Retirement hasn’t slowed down Sharron Paulson one bit.
If anything, leaving her nursing career in the rearview mirror has brought about even more busy days for the Prince Rupert resident.
“I’ve really enjoyed my retirement immensely,” said Sharron, now the Seniors’ Centre vice-president.
After more than 45 years working in hospitals and doctors’ offices that has taken her across Canada, Sharron has found a permanent home in Prince Rupert, where she’s lived for the past 28 years.
Born in Nanaimo, Sharron was raised an only child – “not spoiled”, she adds, and after graduating high school, left home to train as a nurse at Vancouver General Hospital for three years.
Shortly after her training was completed and with no job lined up once they got there, Sharron and a friend left for Montréal via train to start their careers in Québec’s burgeoning metropolis. The duo took their chances with what little cash they had and were able to find work almost immediately.
“We were 21 and we were pretty nervous. We didn’t have very much money … We travelled across on coach to Montréal and the fellows on the coach would feed us stale sandwiches … We were young, we had fun.” said Sharron.
“We got balled out (scolded) when we got there [from our employer] and she told us we shouldn’t ever go like that without planning a job first,” she said, adding they were able to acquire work the next day.

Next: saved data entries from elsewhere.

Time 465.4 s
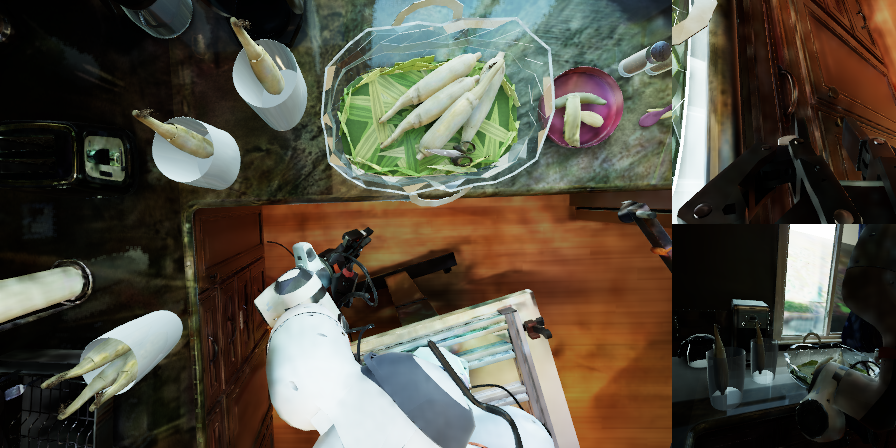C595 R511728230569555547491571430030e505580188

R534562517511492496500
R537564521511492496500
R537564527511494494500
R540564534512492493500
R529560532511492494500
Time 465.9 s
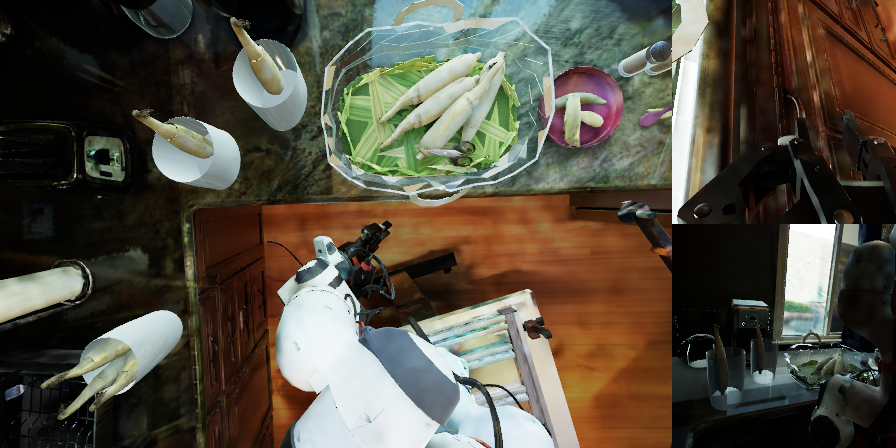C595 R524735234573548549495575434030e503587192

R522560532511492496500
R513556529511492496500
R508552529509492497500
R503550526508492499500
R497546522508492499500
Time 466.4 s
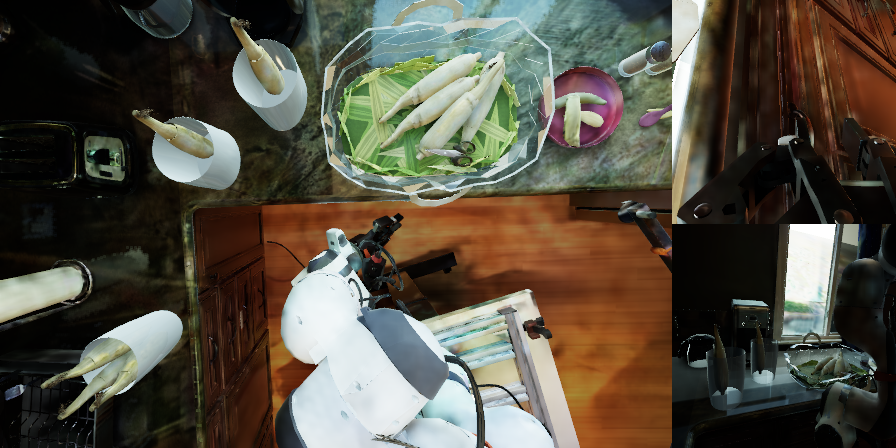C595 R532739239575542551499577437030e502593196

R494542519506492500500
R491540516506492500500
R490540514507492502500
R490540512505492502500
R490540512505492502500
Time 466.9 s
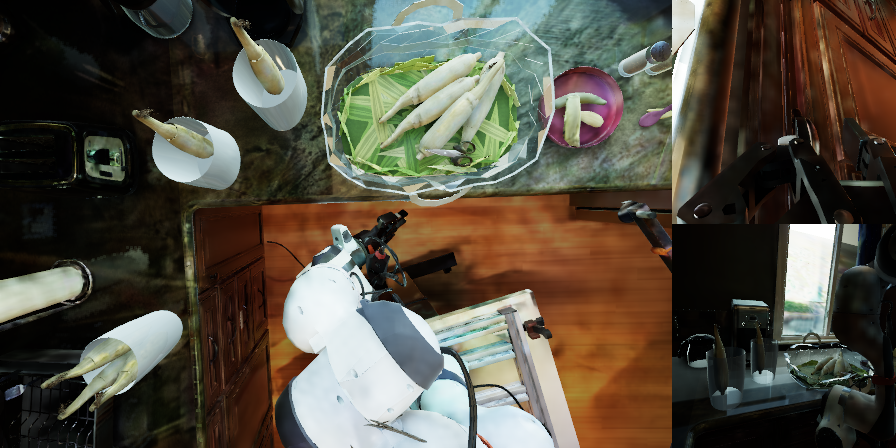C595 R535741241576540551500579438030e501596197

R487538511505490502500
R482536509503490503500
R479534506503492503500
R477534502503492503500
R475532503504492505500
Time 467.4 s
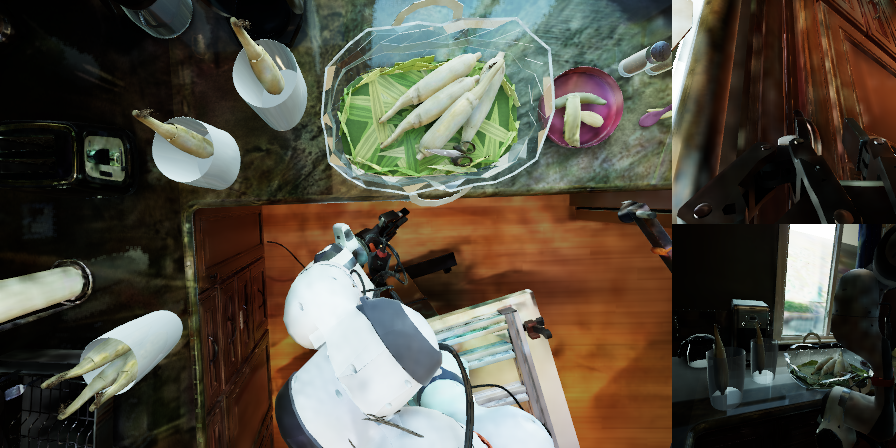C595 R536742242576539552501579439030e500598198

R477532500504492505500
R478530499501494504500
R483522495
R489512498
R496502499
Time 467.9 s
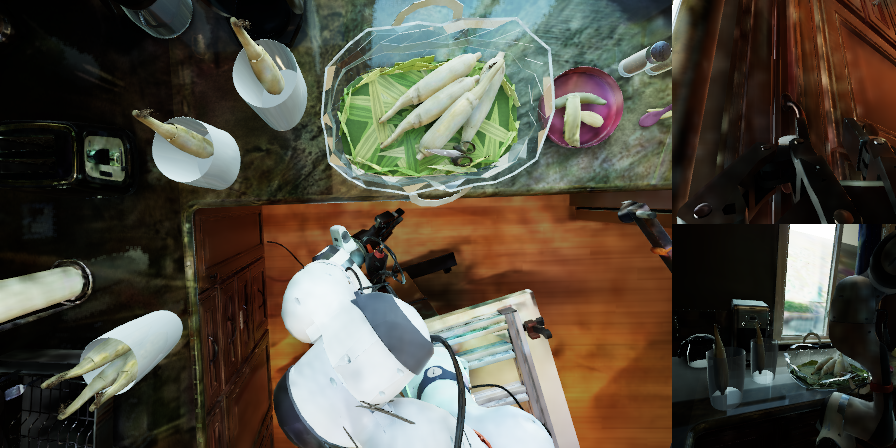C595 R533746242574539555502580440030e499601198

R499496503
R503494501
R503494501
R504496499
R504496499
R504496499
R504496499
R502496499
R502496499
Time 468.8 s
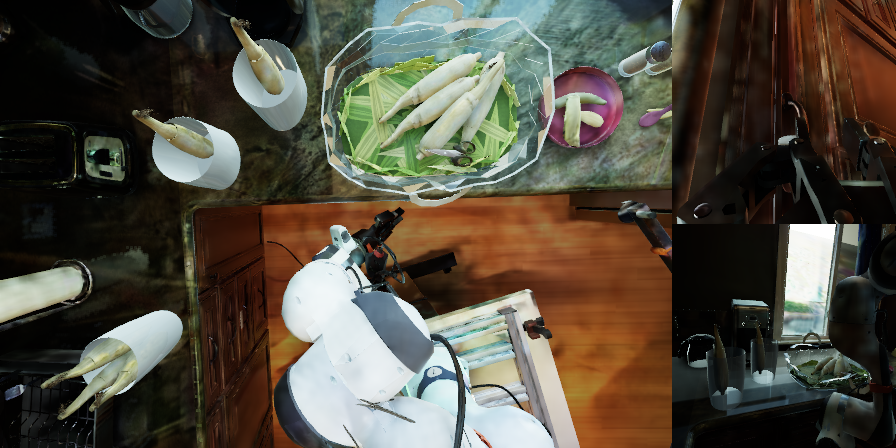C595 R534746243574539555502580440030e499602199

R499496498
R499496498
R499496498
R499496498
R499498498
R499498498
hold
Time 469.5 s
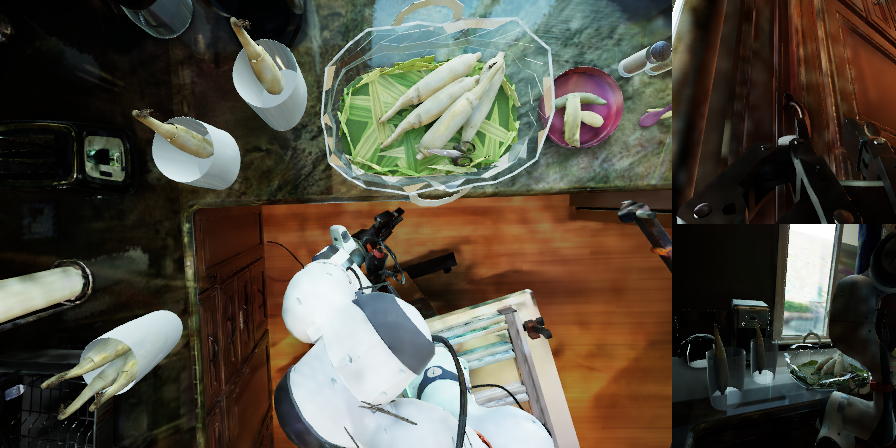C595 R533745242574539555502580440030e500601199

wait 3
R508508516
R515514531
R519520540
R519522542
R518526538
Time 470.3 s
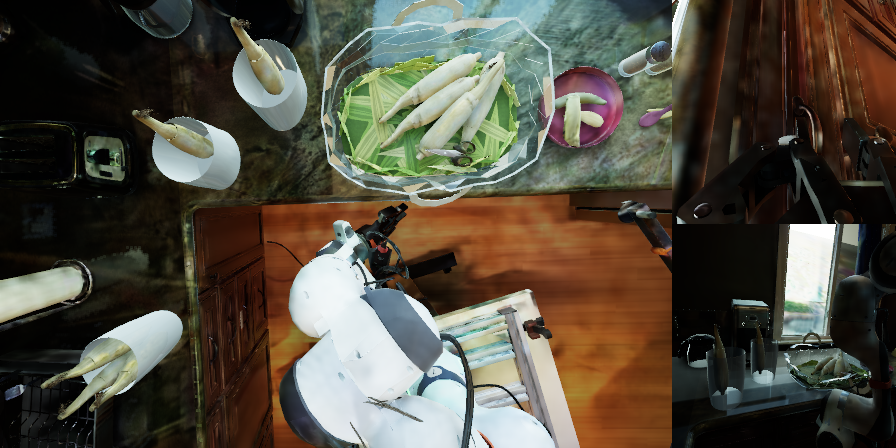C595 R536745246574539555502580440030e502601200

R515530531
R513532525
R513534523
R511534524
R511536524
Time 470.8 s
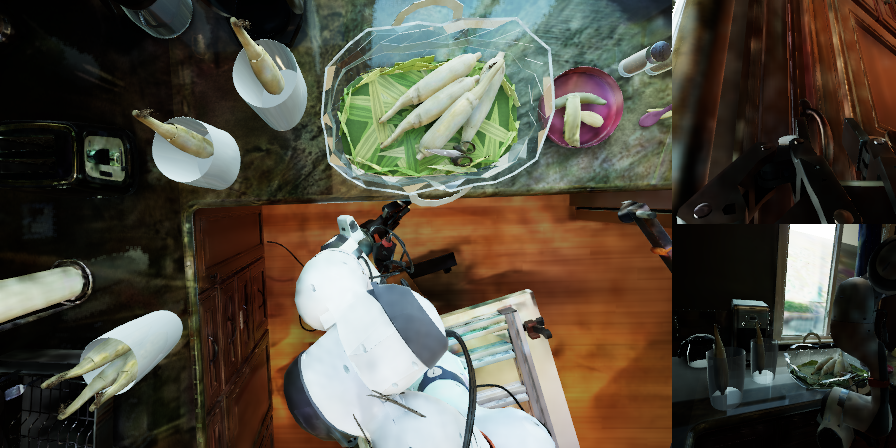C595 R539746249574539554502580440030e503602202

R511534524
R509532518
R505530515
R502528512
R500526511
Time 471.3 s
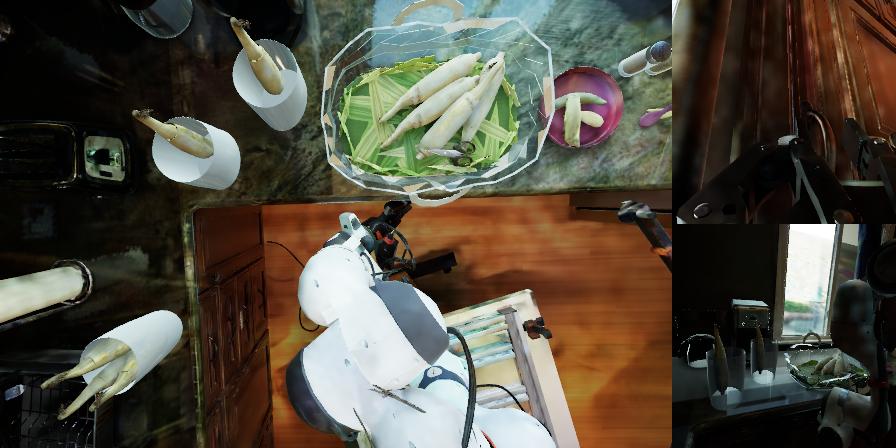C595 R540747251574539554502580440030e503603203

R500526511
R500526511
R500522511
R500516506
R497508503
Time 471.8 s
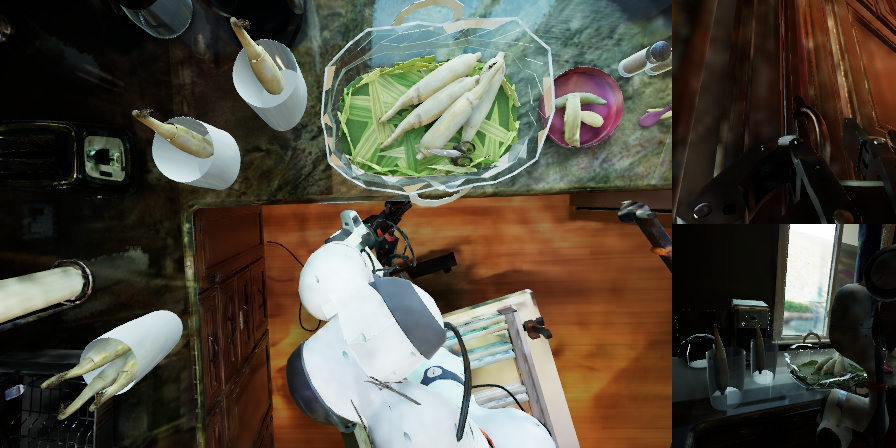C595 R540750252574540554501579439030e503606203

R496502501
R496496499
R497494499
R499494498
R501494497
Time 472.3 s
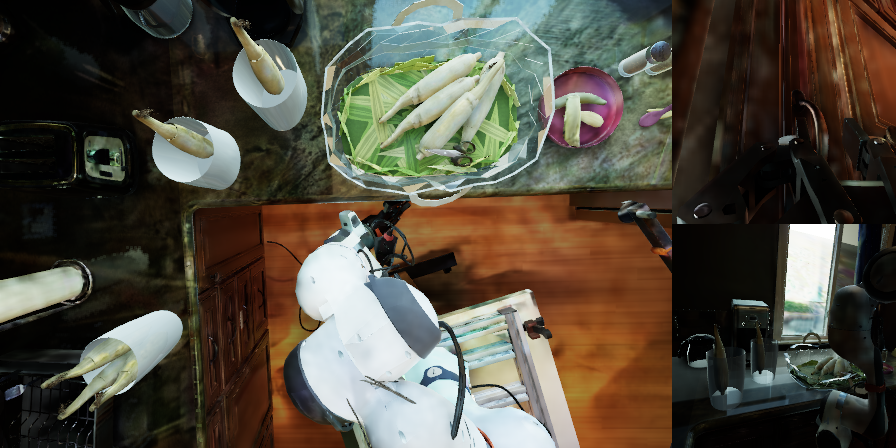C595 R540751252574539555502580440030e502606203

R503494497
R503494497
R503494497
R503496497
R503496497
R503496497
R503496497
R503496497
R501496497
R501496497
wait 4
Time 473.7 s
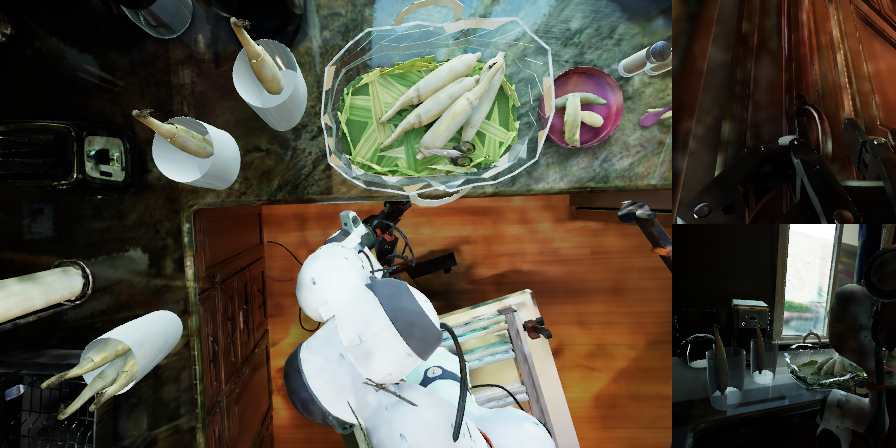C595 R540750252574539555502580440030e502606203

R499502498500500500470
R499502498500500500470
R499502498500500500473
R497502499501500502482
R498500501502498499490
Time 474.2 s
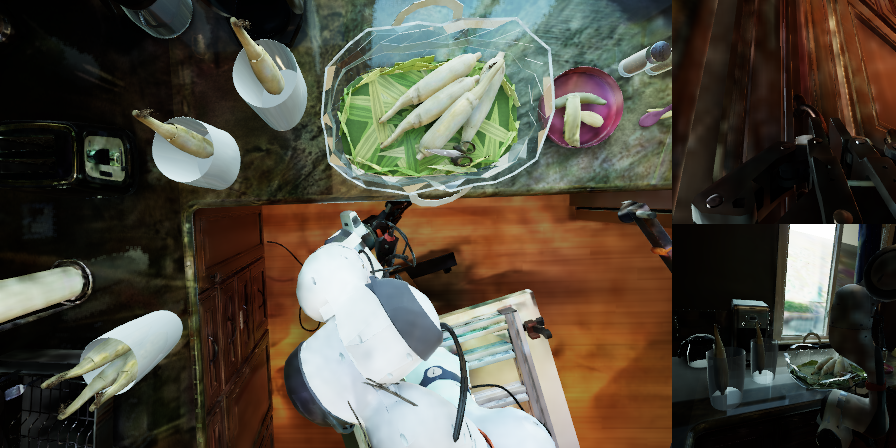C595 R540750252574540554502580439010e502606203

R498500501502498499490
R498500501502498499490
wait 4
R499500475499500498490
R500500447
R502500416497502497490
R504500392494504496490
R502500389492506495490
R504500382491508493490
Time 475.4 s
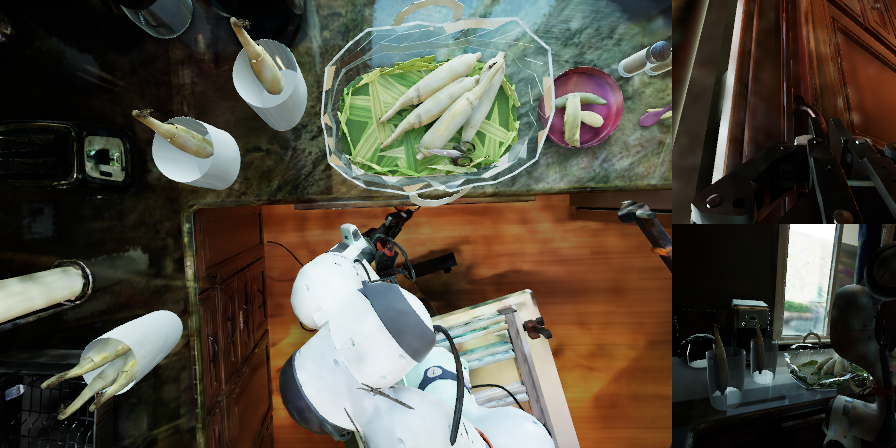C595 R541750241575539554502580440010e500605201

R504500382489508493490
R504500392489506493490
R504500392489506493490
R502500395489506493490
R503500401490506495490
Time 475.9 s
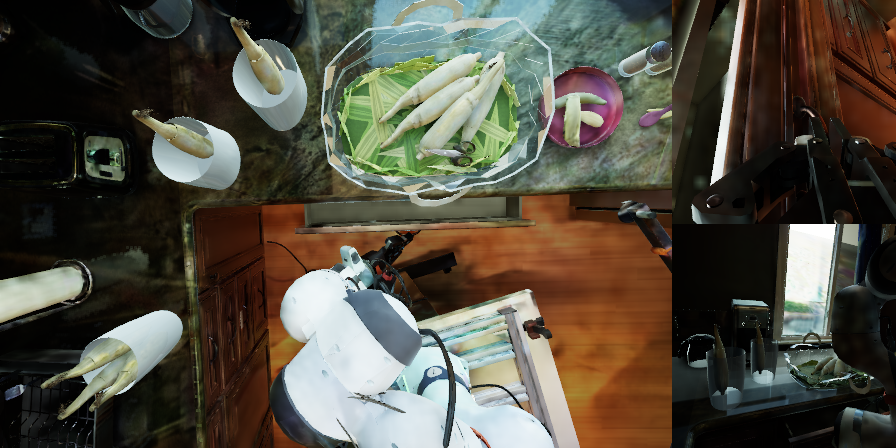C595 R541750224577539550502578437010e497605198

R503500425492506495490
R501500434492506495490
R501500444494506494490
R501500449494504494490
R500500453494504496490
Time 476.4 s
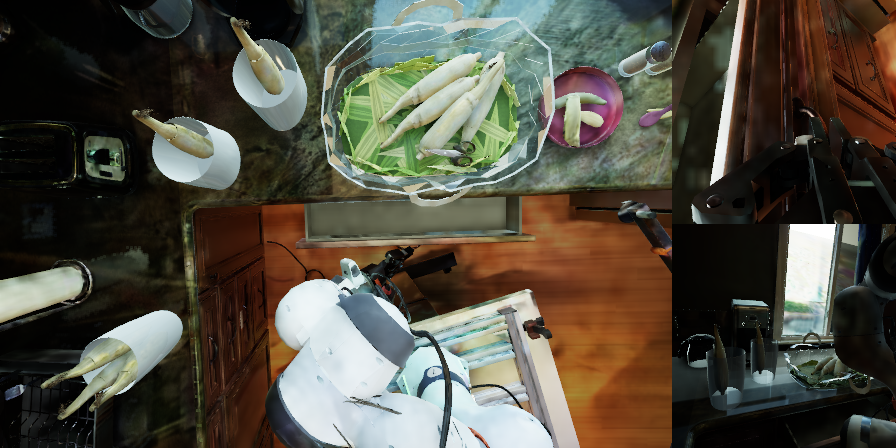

After a year and a half, Sharron and her friend traded in the hustle and bustle of the populous Montréal for the quieter, but no less exciting Inuvik, located on top of the world, well within the Arctic Circle in the northwest corner of the Northwest Territories.
“Montréal’s huge and then we went into this town with only 1,200 permanent residents. It was really tiny, just kind of a government settlement,” said Sharron, who worked during a year’s contract in the north.
“I worked on surgery and maternity when I was there … It was basically light all the time in the summer and dark all the time in the winter. We could play ball at night and did things like Reindeer Days and went across the river to Aklavik and all these other outlying places.”
Her nursing adventures continued back on a B.C. tour through Nanaimo, Fort St. John, Victoria, Dawson Creek, Prince George and finally Prince Rupert.
Through her career, Sharron experienced all different forms of the job, including the pediatrics, surgery and maternity wards and doctors’ offices. At Prince Rupert, she enjoyed the maternity ward most.
“I really liked helping the mothers with their labour. I love seeing the miracle of birth and the one thing I do miss in retirement is just that part of it,” she said.
Now, Sharron enjoys the company of her husband and Rupert fisherman Paul, married now for 24 years. As vice-president of the Seniors’ Centre for the past three years, the Rupertite plans on the executive committee and organizes and plays Bridge, Cribbage and Whist. With Paul, she won a bronze medal at the 2014 BC Seniors’ Games in Langley in Cribbage. Paul plays cards twice a week and shows up on Friday – hamburger day.
Perhaps she’s most commonly seen helping out in the kitchen, cooking and cleaning and preparing meals for the seniors who she loves to meet.
“You get to know them so well, these older people, and they’re just great. You kind of look after them. If they don’t come for awhile, we phone them and try our best to keep them coming,” she said.
The centre has planned meals for each day and on the first Sunday of every month, Sharron buys the groceries and helps prepare a pancake breakfast.
“It’s great. We usually do very well. It’s how we make our money,” she said.
In addition to her work at the Seniors Centre, Sharron will accompany Paul on the fishing boat from time to time – “I don’t get seasick anymore like I used to,” she adds – helping him gillnet.
Mother of Paige and Aaron, as well as Janine, who passed away in 1976 from leukaemia, and grandmother to Raven, Christopher and Breann (who runs Strands Hair Studio), Sharron enjoys seeing her grandkids and Paige’s children, Ben and Sophia from Terrace, play hockey and dance.
Just this past week, she returned from a trip to Richmond with the family to watch 10-year-old Ben take on the Lower Mainland on the ice.
“They got the gold medal,” she said.
“[Ben] can play either [forward or defence], but he’s a really good forward and he can score goals and he thinks he’s famous.”
The Rupertite looks back fondly on her days nursing but continues to tear it up in card games and on the fishing boat, and enjoys watching her family grow. She’ll attend this year’s BC Seniors’ Games as well, this time in North Vancouver in August.
“I do miss helping moms and I love babies so it was great. I miss that part of it, but I don’t miss it enough that I want to go back. I’m too old now, but I loved it. It was my thing,” she said.